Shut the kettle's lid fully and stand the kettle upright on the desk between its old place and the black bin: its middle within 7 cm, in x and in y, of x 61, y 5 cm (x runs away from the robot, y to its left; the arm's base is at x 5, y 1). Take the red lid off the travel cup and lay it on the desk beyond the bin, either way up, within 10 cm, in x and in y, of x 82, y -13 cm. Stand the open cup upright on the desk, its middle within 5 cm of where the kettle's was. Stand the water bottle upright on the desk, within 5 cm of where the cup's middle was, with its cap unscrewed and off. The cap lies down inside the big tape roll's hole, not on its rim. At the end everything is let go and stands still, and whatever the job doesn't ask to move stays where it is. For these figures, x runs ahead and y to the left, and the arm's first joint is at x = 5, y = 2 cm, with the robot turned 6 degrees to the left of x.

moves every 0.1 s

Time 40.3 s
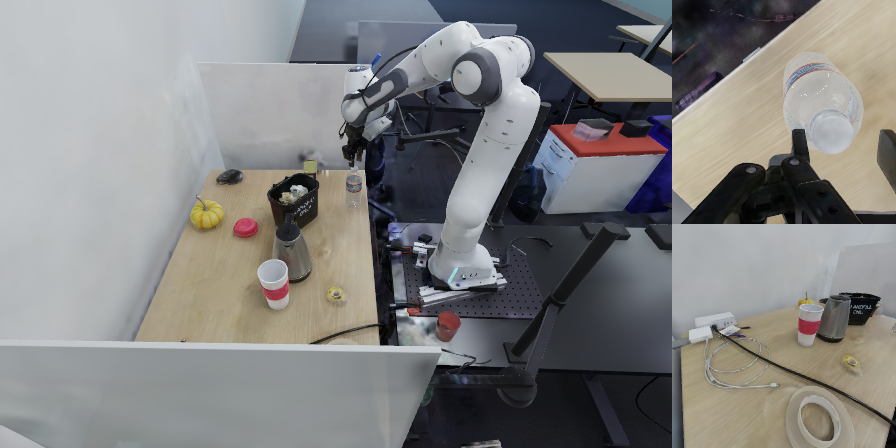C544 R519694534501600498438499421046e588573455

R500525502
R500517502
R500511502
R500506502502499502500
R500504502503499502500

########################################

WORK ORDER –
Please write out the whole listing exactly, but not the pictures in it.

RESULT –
Shut the kettle's lid fully and stand the kettle upright on the desk between its old place and the black bin: its middle within 7 cm, in x and in y, of x 61, y 5 cm (x runs away from the robot, y to its left; the arm's base is at x 5, y 1). Take the red lid off the travel cup and lay it on the desk beyond the bin, either way up, within 10 cm, in x and in y, of x 82, y -13 cm. Stand the open cup upright on the desk, its middle within 5 cm of where the kettle's was. Stand the water bottle upright on the desk, within 5 cm of where the cup's middle was, with its cap unscrewed and off. The cap lies down inside the big tape roll's hole, not on its rim. At the end everything is let go and stands still, and whatever the job doesn't ask to move stays where it is. For these figures, x runs ahead and y to the left, and the arm's first joint is at x = 5, y = 2 cm, with the robot turned 6 degrees to the left of x.

moves every 0.1 s

Time 40.3 s
C544 R519694534501600498438499421046e588573455

R500525502
R500517502
R500511502
R500506502502499502500
R500504502503499502500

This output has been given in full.